Anche questo comma appare indirizzato all’ampliamento delle attività svolte dall’imprenditore agricolo, spingendosi molto avanti nella strada della multifunzionalità, anche se non si può negare che molte delle attività che elenca si sarebbero già potute considerare comprese fra quelle di trasformazione e alienazione svolte normalmente dall’imprenditore agricolo, secondo la vecchia formula.
In ogni modo, non si può non osservare come la multiattività sia stata molto ampliata, ammettendo largamente lo svolgimento, da parte dell’imprenditore agricolo, di attività “non agrarie” senza che ciò comporti la perdita della qualità “agraria”, e tutto ciò al fine di apprestargli nuove opportunità di integrazioni di reddito.
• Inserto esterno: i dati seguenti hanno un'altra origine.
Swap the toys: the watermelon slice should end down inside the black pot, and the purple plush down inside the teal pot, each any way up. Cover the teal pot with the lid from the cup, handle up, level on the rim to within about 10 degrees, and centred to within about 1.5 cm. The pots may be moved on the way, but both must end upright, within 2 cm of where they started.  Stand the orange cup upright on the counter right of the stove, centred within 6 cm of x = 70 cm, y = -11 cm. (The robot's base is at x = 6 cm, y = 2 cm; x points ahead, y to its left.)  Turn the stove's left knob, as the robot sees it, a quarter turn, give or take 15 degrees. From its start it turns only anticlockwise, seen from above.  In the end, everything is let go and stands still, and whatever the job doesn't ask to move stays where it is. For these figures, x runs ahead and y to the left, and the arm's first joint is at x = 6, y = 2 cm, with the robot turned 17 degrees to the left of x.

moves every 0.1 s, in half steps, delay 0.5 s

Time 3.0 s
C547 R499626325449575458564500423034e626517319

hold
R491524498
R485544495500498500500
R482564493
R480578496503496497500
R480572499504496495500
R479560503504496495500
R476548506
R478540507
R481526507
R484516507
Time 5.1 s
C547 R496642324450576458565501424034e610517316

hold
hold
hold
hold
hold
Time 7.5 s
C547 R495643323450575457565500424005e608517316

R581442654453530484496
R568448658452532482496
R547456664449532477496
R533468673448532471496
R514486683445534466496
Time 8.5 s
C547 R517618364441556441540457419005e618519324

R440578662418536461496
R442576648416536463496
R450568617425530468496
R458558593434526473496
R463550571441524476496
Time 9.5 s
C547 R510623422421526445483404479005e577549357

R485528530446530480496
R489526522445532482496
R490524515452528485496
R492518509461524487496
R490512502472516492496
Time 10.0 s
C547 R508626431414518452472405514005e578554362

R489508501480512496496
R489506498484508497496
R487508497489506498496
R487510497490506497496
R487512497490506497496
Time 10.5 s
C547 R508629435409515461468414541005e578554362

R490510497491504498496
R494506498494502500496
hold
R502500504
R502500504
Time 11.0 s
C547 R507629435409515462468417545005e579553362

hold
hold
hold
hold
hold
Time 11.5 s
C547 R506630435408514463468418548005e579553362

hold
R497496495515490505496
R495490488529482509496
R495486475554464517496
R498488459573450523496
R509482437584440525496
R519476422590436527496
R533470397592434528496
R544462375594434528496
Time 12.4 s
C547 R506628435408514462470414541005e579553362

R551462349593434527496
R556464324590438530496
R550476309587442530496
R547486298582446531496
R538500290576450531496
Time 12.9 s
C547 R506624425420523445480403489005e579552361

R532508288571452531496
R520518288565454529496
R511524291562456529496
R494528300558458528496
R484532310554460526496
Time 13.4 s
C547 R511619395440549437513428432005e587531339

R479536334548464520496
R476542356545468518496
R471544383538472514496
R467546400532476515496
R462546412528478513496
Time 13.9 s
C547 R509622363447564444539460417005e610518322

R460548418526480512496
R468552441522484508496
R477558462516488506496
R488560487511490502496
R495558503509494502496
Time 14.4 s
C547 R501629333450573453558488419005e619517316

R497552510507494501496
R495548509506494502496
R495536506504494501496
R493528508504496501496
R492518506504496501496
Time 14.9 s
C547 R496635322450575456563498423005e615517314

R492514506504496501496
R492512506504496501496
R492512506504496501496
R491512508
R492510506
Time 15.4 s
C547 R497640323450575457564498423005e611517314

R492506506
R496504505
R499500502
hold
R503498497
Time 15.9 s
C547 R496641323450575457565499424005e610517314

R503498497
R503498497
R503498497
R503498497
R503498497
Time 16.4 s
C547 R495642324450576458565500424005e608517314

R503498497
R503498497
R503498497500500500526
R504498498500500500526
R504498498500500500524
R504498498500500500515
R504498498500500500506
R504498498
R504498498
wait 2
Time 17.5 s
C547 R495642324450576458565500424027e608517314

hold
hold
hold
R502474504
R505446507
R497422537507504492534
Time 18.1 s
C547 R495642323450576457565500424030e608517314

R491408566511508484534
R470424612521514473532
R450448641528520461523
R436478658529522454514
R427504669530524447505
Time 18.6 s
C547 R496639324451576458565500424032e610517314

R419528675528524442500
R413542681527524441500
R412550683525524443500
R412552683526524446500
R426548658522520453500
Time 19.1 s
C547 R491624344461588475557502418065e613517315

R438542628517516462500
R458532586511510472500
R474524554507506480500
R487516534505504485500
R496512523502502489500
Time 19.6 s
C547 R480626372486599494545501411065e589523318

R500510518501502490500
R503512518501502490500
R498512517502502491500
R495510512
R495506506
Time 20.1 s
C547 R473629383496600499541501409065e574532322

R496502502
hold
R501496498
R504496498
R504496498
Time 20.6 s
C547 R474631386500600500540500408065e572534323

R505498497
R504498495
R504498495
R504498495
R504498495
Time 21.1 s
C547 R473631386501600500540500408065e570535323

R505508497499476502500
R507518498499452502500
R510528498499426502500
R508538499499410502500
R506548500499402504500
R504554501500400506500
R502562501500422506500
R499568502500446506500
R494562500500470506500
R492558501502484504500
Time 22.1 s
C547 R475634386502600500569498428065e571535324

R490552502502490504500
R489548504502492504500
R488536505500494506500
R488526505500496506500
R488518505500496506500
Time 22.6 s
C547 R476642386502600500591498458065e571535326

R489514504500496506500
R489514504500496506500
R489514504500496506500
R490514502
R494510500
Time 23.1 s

Inoltre, il comma 2° dell’art.1 del decreto legislativo n. 228, riconosce la qualifica di imprenditori agricoli anche alle cooperative o loro consorzi “quando utilizzano (.) prevalentemente prodotti dei soci, ovvero forniscono prevalentemente ai soci beni e servizi diretti alla cura e allo sviluppo del ciclo biologico”. Pertanto le cooperative, potendo disporre di gran copia di materie prime fornite da molti soci, possono svolgere un’attività agro-industriale mantenendo la qualifica di imprenditori agricoli per quanto riguarda la trasformazione, e metalmeccanica o chimica, per fare solo due esempi, se svolgono attività di fornitura di beni e servizi a soci agricoltori producendo esse stesse i beni distribuiti ai cooperanti; con questa formulazione, tuttavia, si sottrae un certo numero di imprese alle regole commerciali per assoggettarle a quelle agricole anche se svolgono attività che lo stesso nuovo art.2135 c.c. non considera agrarie.